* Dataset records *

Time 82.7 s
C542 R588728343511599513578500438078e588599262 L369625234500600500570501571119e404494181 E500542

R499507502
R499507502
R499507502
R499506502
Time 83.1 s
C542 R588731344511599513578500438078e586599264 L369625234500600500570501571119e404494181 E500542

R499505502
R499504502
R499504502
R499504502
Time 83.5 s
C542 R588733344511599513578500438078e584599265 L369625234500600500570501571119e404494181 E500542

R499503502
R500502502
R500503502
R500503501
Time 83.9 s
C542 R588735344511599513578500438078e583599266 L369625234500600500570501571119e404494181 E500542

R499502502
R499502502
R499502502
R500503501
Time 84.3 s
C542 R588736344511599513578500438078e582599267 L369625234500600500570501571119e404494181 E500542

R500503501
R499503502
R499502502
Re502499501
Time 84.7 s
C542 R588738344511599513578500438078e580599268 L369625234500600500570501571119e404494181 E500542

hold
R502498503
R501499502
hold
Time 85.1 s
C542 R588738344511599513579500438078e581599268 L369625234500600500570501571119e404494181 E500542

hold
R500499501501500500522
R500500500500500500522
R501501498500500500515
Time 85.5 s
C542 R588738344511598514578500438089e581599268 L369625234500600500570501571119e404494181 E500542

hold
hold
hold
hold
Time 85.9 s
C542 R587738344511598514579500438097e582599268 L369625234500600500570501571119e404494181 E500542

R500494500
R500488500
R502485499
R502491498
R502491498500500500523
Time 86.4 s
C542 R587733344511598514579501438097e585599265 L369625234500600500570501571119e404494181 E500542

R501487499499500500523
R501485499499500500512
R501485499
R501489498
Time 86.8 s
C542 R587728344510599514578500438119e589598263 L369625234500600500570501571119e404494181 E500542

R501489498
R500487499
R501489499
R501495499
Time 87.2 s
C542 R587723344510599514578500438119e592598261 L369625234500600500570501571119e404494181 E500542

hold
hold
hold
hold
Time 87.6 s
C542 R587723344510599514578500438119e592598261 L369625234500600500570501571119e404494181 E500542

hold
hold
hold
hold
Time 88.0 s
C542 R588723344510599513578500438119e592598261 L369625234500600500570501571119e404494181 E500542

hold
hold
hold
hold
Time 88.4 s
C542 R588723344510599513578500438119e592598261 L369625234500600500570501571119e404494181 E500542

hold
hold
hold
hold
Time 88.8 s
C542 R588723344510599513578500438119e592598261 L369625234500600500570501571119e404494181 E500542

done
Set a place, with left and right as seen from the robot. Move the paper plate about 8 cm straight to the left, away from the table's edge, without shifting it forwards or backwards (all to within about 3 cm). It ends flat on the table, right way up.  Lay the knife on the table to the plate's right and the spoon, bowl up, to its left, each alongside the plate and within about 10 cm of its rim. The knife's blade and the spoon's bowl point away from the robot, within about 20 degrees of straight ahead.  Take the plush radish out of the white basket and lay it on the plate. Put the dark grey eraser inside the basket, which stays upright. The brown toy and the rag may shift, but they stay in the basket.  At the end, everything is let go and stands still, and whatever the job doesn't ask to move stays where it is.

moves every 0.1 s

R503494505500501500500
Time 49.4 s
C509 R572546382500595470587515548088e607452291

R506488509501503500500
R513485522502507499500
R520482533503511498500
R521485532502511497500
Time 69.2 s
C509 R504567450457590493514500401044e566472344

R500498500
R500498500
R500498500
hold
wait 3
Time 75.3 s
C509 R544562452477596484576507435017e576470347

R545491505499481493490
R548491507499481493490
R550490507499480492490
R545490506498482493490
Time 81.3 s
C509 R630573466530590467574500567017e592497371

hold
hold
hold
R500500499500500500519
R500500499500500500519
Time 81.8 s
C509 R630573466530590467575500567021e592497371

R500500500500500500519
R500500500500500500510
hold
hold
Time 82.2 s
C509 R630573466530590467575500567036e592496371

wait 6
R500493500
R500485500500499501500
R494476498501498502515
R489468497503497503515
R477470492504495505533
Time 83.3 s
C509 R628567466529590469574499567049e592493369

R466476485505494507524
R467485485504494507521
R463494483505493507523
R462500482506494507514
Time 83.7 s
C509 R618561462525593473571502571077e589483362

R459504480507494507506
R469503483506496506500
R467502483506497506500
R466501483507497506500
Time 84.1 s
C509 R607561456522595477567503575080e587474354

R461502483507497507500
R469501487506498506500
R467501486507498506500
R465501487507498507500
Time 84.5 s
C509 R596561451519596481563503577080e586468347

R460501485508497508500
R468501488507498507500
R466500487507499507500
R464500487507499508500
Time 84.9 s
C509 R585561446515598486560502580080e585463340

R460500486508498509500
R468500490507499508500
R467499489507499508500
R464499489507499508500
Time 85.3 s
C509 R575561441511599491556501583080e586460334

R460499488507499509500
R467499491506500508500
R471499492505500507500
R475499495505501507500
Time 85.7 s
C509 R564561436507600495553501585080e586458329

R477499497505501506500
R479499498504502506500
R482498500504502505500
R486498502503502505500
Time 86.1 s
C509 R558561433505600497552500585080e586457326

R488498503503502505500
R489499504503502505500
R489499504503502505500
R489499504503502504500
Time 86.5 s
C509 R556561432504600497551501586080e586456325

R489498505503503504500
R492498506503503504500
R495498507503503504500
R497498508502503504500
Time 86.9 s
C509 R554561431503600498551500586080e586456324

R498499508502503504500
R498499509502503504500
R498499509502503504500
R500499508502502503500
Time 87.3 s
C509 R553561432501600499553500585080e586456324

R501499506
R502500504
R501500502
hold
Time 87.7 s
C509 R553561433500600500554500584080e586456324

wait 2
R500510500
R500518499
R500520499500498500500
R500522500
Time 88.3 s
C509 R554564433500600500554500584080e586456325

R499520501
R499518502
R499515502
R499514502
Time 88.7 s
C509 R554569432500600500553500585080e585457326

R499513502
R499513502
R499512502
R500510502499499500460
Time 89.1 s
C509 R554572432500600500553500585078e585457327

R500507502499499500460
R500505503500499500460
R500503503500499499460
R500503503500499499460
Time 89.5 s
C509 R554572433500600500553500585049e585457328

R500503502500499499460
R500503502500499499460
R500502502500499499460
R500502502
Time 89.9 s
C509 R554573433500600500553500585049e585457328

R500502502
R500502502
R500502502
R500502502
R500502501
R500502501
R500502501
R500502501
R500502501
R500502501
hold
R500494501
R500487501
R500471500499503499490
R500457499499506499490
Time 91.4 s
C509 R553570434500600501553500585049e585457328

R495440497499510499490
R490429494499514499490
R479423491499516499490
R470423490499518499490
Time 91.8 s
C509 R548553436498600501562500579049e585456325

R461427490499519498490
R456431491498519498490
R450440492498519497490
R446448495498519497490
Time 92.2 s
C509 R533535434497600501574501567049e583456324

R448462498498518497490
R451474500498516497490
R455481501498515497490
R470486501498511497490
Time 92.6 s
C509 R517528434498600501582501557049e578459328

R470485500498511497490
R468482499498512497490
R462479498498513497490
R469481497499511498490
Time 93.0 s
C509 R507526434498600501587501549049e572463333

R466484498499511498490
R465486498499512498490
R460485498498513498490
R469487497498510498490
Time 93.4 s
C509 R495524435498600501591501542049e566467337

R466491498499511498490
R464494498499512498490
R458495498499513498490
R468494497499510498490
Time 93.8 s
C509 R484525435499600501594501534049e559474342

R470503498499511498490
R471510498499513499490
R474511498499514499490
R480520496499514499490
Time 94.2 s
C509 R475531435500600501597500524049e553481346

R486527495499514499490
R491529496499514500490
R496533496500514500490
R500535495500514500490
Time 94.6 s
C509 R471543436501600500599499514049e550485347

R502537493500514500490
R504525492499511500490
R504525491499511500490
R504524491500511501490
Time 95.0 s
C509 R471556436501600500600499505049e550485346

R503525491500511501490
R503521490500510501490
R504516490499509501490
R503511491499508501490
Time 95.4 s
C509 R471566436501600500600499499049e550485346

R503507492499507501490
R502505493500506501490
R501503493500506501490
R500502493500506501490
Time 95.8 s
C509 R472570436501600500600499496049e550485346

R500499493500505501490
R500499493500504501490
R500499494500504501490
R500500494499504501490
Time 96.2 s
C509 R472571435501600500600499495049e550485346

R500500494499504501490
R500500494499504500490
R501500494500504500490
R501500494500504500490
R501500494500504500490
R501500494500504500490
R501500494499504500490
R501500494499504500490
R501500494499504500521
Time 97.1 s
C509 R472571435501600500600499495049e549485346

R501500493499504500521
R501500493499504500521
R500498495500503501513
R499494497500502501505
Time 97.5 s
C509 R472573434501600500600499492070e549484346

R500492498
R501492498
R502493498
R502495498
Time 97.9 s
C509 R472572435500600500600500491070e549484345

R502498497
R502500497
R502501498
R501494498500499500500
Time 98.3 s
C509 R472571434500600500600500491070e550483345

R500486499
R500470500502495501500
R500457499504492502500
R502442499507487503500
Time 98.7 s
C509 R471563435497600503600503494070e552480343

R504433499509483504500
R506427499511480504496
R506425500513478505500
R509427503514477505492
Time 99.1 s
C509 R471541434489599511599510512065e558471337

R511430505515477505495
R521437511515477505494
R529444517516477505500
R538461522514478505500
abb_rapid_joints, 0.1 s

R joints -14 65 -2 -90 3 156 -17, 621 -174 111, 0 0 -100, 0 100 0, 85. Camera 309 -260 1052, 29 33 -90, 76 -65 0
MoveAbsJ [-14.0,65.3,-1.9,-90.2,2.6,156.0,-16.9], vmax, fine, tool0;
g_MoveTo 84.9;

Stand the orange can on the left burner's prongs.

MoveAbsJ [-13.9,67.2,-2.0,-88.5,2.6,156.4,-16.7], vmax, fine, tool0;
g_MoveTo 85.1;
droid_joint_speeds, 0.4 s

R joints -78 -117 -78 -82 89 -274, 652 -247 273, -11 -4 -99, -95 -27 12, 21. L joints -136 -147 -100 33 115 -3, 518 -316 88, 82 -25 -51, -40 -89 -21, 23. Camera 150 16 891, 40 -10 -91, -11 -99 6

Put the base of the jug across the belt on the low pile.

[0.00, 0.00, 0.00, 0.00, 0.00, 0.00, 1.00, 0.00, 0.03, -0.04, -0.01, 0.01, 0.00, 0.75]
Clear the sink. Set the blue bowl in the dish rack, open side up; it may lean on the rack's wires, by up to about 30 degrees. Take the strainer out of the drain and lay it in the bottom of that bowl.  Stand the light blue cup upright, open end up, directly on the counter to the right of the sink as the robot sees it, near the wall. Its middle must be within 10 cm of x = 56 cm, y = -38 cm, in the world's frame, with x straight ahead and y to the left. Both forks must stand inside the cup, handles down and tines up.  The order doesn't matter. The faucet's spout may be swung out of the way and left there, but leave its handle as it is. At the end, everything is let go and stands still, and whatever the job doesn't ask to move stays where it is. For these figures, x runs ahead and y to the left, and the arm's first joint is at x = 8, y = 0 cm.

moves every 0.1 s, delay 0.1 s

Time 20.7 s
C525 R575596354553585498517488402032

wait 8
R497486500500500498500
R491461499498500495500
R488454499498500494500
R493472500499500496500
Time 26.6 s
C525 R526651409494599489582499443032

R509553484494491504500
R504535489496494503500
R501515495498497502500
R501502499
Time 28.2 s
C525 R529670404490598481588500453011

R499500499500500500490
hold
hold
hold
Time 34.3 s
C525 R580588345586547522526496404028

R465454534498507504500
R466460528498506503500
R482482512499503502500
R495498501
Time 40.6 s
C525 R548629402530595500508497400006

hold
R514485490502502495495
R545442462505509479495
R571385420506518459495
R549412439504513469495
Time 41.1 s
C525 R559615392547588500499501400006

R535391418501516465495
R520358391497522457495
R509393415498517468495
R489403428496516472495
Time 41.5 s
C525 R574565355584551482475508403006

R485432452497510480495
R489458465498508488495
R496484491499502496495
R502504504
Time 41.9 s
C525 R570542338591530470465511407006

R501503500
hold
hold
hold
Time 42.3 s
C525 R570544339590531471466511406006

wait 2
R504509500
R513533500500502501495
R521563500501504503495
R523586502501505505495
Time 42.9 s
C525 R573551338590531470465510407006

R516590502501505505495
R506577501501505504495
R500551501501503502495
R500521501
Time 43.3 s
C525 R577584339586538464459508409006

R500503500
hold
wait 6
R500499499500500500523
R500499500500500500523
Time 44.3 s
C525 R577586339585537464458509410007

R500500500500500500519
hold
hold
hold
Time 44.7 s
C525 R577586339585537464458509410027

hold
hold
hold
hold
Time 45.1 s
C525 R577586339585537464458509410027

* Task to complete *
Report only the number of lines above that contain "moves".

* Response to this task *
2